EUROPE - Pension funds should be subject to the same regulations as insurance companies, with Solvency II serving as a “benchmark” for all financial institutions that offer retirement provision, the CEA has once again urged.

Following a Call for Advice (CfA) from the European Insurance and Occupational Pensions Authority (EIOPA) on the possibility of a new IORP Directive, the European insurance and reinsurance federation renewed its call for “same risks, same rules, same capital”.

The stance is at odds with numerous organisations in the pensions industry - both national and supranational - that believe forcing guidelines designed for insurance companies on pension funds would be the wrong approach for the European Commission to take.

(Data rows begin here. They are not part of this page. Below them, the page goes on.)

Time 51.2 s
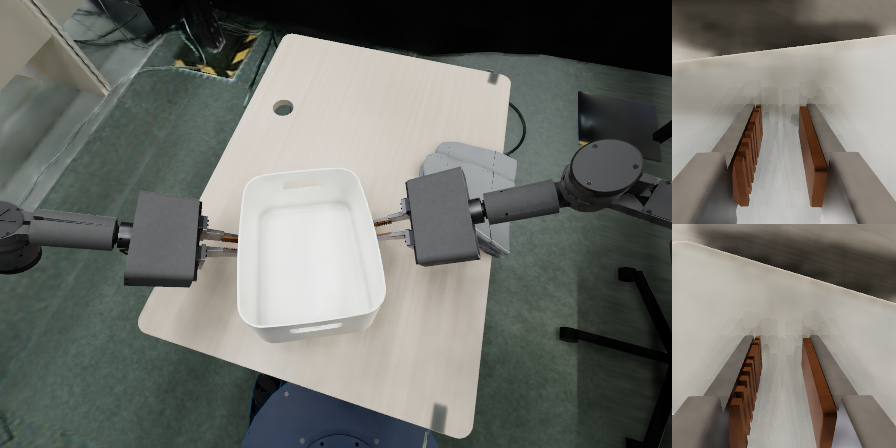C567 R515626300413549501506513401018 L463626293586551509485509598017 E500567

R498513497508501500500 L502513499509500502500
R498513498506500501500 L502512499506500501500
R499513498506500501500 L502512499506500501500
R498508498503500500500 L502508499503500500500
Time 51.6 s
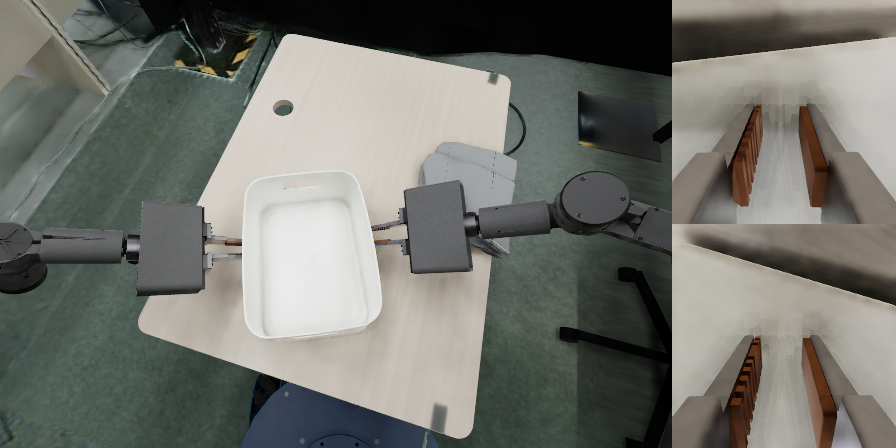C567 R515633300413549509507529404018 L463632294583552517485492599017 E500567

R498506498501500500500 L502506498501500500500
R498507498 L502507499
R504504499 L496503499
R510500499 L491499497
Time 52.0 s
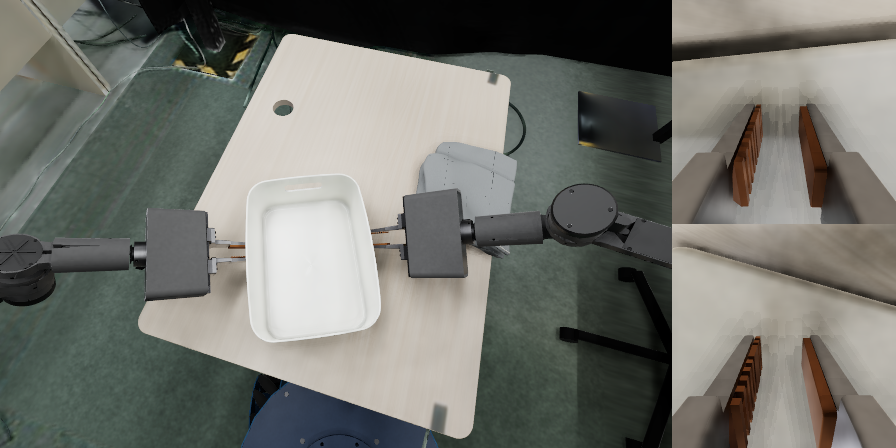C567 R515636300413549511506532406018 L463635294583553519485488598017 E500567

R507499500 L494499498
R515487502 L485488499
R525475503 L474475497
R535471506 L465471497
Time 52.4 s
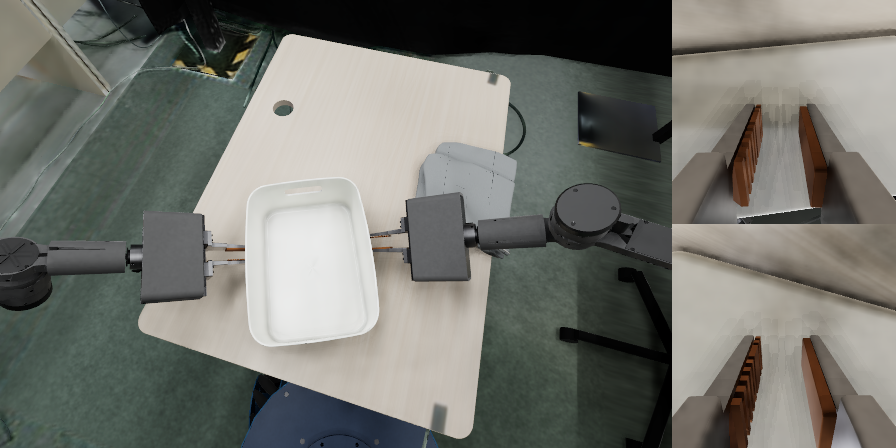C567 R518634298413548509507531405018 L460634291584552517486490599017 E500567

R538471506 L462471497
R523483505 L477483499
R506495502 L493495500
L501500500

Speaking to IPE earlier this week, the National Association of Pension Funds (NAPF) senior policy adviser James Walsh warned that Solvency II would force up the cost of maintaining defined benefit schemes in the UK and result in scheme closures.

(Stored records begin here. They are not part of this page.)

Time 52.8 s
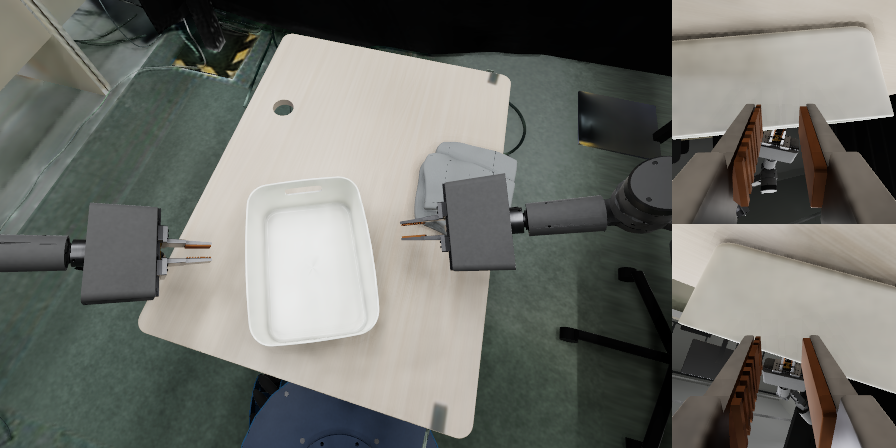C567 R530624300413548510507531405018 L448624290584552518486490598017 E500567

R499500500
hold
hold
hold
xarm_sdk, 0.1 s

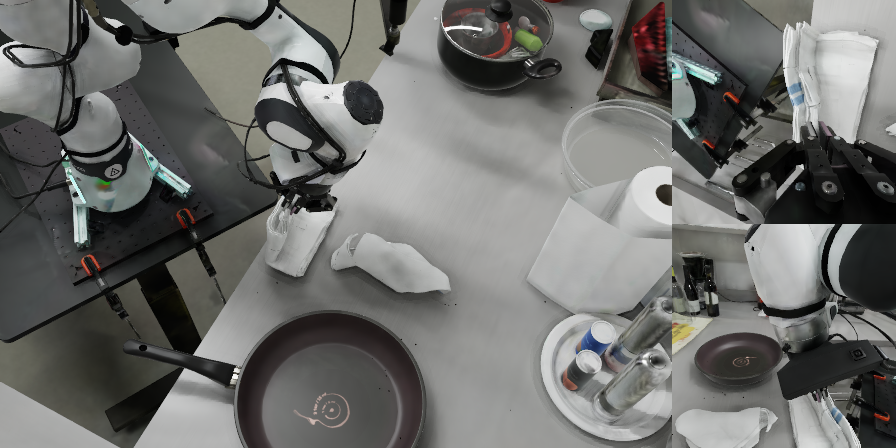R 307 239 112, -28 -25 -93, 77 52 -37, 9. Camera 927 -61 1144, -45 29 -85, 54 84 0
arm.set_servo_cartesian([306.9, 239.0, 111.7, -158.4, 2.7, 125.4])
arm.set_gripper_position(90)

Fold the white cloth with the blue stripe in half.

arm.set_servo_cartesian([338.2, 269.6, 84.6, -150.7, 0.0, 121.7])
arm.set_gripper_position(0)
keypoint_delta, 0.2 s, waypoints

“There have been plenty in recent years - there has been a dramatic shift to DC, and we have seen large numbers of schemes close,” he said. “We could only expect for that trend to be accelerated by these proposals.”

But the CEA argues that the shape of regulation should be independent from the vehicle offering pension provision - referencing the diverse approaches taken by pension funds across Europe - and should be based on the “risks those products present to the provider, members and beneficiaries”.

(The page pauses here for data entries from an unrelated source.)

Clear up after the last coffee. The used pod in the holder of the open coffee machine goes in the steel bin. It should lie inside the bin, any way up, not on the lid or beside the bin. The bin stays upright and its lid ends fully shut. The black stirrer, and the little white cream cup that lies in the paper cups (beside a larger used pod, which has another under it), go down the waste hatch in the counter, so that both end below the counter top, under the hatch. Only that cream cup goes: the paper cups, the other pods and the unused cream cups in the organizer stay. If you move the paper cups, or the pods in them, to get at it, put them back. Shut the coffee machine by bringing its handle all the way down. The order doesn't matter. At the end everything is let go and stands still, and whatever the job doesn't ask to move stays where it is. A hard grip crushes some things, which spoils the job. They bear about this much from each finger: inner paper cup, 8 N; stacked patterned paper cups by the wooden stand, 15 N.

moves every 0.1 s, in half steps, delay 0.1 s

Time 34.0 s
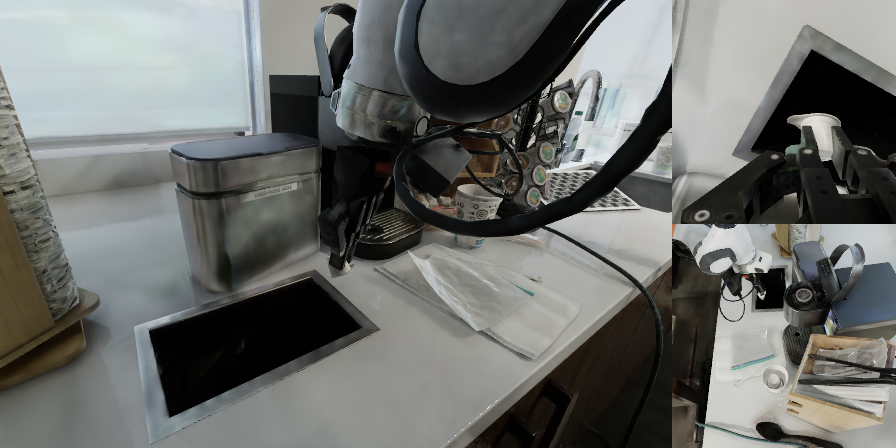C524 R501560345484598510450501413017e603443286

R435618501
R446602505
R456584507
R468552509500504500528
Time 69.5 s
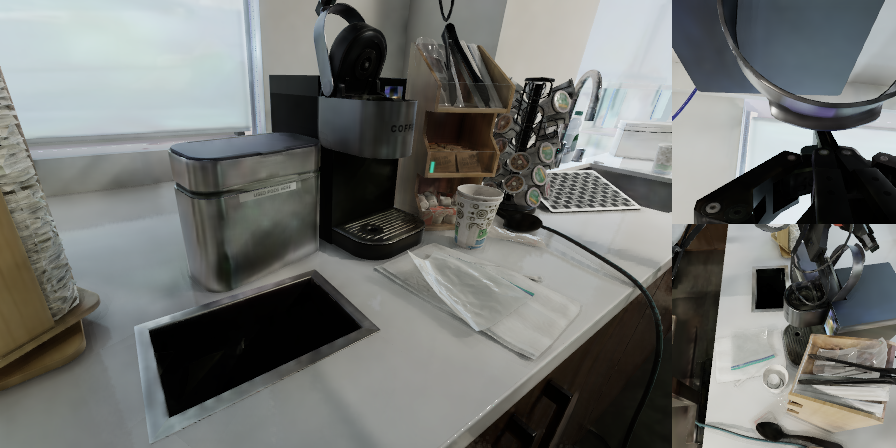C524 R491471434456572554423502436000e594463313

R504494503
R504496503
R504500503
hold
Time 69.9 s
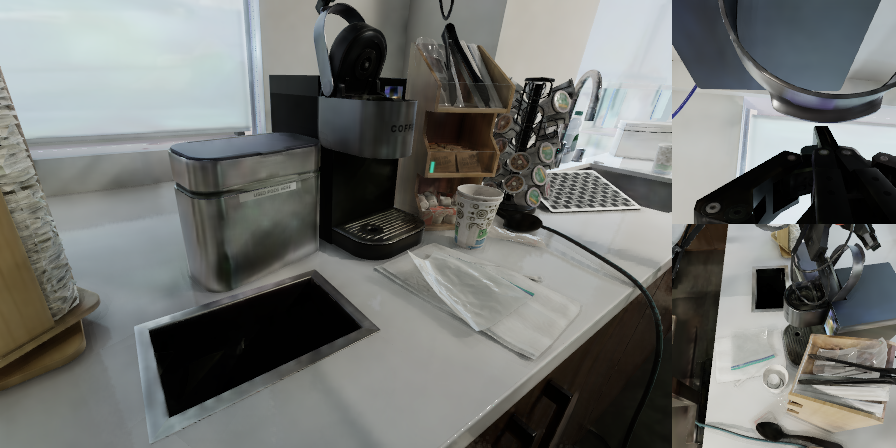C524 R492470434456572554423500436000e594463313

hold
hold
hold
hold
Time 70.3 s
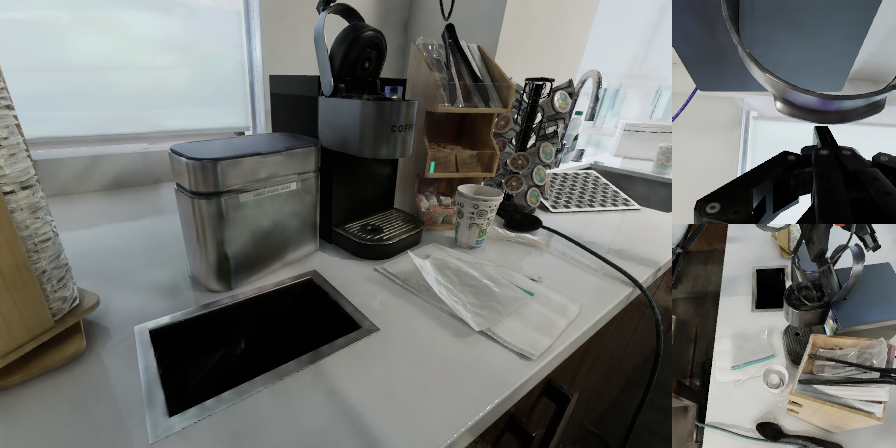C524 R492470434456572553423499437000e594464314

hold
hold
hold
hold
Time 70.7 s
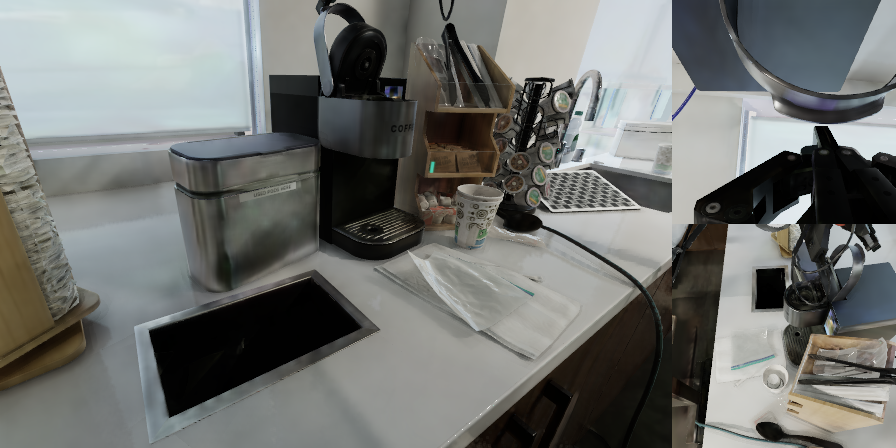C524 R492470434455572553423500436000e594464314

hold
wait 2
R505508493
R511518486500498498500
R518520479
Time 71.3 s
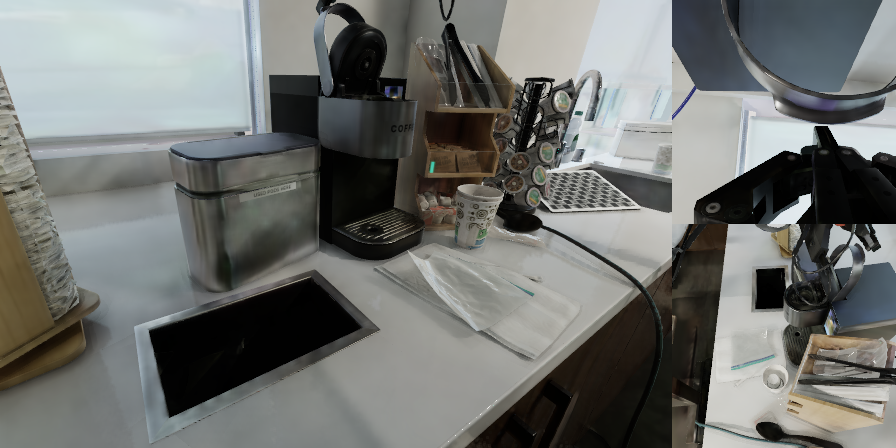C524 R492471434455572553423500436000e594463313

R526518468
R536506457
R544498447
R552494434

“As a result, members and beneficiaries’ protection shall neither depend on the legal form of the institution they are affiliated to nor on the supervisory regime,” it said.

However, the insurance federation did say that some concessions to the differing approach taken by pension funds should be made.

Referencing the Solvency II framework directive, it said: “These principles should serve as the basis for regulating all financial institutions providing occupational pension products, provided the economically significant characteristics of the different pension products or schemes are taken into account.

“Examples of specific occupational pension product characteristics that could be prudentially relevant include the use of sponsoring covenants, pension protection schemes or options to reduce benefit promises or payments.”

It reiterated that introducing these changes would allow for a “level paying field” between both the insurance industry and pension funds.